A few minutes later I was squeezed into a small battered hatchback on my way to the airport. Along with the chief handler, the chief marshaler had come along to collect me, and we chatted about their work at the airport. Apparently the President rarely went away, but when he did it tended to be with little notice. This was by no means the first time they had been dispatched to hotels to find flight crew to move aircraft for them. Passing through the airport with the help of these guys couldn’t have been easier, and before too long we were riding a baggage loading truck (there were apparently no vans) to the aircraft. It was the work of a few moments to push it to it’s new parking space, tucked tightly under the nose of the 727 so that the Ilyushin could depart, and back we went to the hotel. My companions promised that they’d be there Saturday morning to collect us and help us through the airport once again, which would speed things up nicely!
Sophia vanished early to spend the day at Banjul’s main hospital. I would have liked to have gone, but had made commitments to work that needed to be kept, so I spent much of the day in the hotel lobby catching up on emails. Luckily, for the civil engineering work that I do, it was a low time of year with much of the work for the year’s remaining projects already carried out, and an excellent group of colleagues to help back me up while I was working remotely. Sophia wrote up the hospital visit on her own blog, part of which is reproduced here:
Gambia is a very thin, long country with 50 miles of Atlantic coastline and is otherwise completely surrounded by Senegal. The borders follow the Gambia River. Banjul, the capital, is on Banjul Island where the river enters the Atlantic and is easily accessible by bridge from the South, but not so accessible from the North with ferries in operation.

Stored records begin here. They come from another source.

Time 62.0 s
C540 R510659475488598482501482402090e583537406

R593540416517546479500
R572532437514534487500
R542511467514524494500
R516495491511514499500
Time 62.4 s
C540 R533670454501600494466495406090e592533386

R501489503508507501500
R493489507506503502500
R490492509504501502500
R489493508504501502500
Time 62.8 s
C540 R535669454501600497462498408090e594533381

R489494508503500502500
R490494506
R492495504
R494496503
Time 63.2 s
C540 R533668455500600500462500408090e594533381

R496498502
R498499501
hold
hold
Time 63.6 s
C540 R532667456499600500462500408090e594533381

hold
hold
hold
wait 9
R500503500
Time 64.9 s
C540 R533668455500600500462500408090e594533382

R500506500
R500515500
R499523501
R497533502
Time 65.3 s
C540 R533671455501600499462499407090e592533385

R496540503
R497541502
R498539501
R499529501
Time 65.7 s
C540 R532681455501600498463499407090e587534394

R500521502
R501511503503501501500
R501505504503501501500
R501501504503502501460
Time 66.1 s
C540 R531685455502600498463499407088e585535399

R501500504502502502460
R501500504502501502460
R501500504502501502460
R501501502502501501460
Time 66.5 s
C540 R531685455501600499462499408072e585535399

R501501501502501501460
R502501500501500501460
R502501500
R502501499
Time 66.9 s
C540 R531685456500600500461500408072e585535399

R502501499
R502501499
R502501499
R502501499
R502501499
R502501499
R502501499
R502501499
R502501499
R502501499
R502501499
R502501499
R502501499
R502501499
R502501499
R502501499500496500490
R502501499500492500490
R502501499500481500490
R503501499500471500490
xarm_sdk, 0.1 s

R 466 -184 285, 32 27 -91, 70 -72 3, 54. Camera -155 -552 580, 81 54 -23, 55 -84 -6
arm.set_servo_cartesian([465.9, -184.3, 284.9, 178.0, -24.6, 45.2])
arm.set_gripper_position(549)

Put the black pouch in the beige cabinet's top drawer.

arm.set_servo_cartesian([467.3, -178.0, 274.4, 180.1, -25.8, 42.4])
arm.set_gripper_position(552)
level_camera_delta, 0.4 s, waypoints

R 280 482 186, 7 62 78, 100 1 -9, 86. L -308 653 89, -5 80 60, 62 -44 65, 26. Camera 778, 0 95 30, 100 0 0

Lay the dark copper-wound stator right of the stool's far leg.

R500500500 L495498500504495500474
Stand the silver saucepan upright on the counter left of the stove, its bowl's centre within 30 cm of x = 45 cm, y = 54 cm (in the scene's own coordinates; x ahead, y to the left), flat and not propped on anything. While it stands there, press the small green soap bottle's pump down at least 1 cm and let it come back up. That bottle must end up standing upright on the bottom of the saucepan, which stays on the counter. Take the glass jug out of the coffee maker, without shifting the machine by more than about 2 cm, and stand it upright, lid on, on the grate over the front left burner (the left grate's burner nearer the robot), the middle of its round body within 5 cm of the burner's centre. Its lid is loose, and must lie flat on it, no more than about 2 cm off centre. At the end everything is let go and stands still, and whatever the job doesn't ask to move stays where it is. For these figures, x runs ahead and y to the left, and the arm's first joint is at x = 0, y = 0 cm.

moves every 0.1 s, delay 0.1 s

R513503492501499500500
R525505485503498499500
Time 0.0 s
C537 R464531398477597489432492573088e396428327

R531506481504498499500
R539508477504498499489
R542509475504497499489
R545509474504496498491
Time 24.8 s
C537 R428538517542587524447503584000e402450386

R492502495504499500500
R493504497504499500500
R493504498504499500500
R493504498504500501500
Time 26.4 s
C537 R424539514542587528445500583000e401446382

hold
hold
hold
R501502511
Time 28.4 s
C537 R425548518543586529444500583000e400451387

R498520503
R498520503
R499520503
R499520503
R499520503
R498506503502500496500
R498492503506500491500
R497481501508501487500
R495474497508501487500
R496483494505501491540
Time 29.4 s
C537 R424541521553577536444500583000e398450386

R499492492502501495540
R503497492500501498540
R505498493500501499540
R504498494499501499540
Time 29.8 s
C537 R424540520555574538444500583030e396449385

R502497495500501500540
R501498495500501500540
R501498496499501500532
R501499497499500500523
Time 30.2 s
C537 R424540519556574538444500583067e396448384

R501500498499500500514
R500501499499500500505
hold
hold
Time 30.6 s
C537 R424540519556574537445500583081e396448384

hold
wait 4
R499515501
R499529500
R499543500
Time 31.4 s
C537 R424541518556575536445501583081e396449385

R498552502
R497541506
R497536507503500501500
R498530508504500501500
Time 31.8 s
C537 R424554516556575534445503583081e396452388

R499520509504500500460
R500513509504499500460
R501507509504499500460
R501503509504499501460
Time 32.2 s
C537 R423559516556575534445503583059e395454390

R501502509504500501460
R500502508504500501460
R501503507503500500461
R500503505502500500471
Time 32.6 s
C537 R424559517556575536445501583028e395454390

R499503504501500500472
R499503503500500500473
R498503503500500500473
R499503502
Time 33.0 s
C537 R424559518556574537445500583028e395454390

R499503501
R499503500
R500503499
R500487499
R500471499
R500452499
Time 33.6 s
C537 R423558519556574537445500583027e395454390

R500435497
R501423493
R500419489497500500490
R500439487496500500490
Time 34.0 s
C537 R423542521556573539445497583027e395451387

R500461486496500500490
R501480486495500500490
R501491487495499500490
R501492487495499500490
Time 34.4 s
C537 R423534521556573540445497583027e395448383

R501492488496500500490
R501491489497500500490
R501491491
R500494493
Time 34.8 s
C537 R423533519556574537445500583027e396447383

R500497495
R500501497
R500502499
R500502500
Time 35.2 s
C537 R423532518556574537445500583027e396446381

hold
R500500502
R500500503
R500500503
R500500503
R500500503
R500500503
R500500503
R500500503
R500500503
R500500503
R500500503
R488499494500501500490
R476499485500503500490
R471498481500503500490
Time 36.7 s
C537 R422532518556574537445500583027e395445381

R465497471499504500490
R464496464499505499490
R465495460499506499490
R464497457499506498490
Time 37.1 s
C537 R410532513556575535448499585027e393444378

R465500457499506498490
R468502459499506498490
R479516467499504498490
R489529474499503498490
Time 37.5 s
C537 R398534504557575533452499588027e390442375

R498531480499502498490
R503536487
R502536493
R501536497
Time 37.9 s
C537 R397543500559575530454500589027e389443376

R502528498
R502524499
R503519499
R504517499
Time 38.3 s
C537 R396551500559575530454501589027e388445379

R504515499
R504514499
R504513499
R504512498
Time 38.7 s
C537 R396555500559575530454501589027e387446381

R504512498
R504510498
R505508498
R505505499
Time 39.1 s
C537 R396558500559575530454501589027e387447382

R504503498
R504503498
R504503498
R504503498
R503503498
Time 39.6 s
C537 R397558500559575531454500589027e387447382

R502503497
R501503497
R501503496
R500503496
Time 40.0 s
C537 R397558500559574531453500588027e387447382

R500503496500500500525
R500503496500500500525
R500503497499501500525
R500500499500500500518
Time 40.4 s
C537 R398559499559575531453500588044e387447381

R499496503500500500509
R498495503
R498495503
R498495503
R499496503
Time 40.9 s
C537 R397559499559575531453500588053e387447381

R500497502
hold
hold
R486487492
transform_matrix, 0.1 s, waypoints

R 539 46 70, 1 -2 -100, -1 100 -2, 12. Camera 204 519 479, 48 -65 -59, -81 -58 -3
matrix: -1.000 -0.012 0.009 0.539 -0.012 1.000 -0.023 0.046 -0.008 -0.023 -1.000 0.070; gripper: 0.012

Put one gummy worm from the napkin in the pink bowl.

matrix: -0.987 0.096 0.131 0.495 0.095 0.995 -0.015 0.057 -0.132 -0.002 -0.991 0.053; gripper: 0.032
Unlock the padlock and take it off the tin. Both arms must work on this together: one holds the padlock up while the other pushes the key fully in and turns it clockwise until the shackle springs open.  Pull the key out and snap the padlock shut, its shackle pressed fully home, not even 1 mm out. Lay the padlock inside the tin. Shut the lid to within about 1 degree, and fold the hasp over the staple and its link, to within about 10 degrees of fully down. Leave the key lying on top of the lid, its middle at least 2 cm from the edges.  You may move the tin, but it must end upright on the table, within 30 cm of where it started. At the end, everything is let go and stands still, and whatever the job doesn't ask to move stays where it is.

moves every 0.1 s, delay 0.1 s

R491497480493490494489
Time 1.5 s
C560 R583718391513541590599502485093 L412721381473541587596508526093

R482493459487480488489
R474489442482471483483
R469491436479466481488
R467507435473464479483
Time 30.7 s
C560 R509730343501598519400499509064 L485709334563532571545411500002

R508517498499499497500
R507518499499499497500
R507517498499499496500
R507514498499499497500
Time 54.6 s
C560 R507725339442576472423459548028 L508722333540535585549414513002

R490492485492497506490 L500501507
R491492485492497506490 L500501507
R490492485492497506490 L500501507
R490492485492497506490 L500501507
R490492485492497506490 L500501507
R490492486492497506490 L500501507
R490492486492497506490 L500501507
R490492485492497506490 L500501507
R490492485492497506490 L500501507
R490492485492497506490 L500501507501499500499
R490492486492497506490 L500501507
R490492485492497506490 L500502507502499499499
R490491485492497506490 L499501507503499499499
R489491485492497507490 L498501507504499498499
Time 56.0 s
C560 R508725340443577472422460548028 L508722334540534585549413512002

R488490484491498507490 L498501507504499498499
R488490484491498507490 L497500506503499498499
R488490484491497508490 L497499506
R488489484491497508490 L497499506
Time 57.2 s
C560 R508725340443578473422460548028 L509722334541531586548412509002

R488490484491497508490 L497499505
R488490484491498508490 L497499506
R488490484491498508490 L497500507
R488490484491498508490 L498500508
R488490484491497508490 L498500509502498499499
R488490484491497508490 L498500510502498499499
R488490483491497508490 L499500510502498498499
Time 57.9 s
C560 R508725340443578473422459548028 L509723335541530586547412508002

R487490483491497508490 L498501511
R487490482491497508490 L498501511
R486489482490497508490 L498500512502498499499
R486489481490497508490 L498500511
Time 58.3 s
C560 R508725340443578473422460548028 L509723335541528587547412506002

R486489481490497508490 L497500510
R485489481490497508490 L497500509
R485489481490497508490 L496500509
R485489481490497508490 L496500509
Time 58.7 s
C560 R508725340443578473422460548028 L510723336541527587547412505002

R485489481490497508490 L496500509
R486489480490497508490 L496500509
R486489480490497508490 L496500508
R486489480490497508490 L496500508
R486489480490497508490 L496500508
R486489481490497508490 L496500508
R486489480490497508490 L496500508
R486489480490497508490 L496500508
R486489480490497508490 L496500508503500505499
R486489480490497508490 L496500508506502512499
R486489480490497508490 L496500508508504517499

Imagine being a woman in labour in one of The Gambia’s many rural villages. At the last count in 2012, just under half of all pregnant Gambian women laboured at home usually looked after by older village women. Many families don’t realise the importance of skilled care in labour; others do but can’t afford transport or hospital costs. Often the decision to transfer to Banjul comes too late for a safe outcome for mother and baby. The journeys are long and difficult at a time when every second counts.
Dr Sophia Webster, Flight For Every Mother
As it turned out, the vast majority of the day was taken up by torrential rain; not a good day for sightseeing even if I had wanted to. The main entertainment came from a small pack of monkeys squabbling and playing in the trees around the building, and occasionally landing on the roof with an almighty “thud”. Sophia returned from the hospital pleased with how the day had gone; the training and donations had been very well received. She was also happy that her high-vis jacket, previously comically huge on her, had been neatly tailored by the local clothes shop and even had pockets added and “Flight for Every Mother” printed on the back.